The above references are relative to the current cell position but they can also refer to an absolute address using $ prefix, for example =B3 - B$2 to calculate change in sales since 2010.

Referencing in SQL

The purpose of the LAG and LEAD functions in SQL is similar - to access a column value in a preceding or following row.

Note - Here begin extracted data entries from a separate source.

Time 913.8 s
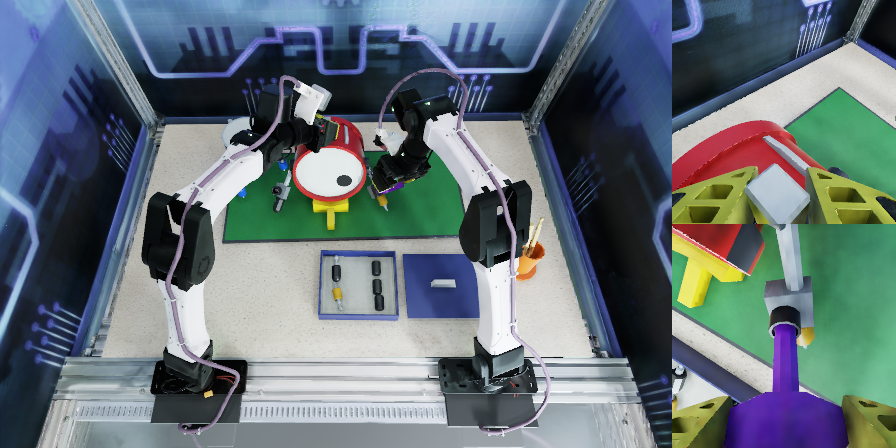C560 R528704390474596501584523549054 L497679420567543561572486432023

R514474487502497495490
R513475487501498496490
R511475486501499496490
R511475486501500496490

Assuming the same dataset is loaded in the database, it can be queried with a SELECT statement as follows:

SELECT date_format(time, 'yyyy') AS "Year",
  value AS "Sales Volume, $M"
FROM "win-sales"
  ORDER BY time
| Year | Sales Volume, $M |
|------|------------------|
| 2010 |               50 |
| 2011 |               52 |
| 2012 |               55 |
| 2013 |               55 |
| 2014 |               70 |
| 2015 |               72 |
| 2016 |               70 |
| 2017 |               75 |
| 2018 |               80 |

Relative References

Similar to Excel, the reference in LAG function consists of the column name and the row offset, which starts with 1 by default. Excel assigns column names automatically, starting with A (up to 16,384 are allowed). In SQL, the function must to refer to the name of an existing column or alias such as LAG(value).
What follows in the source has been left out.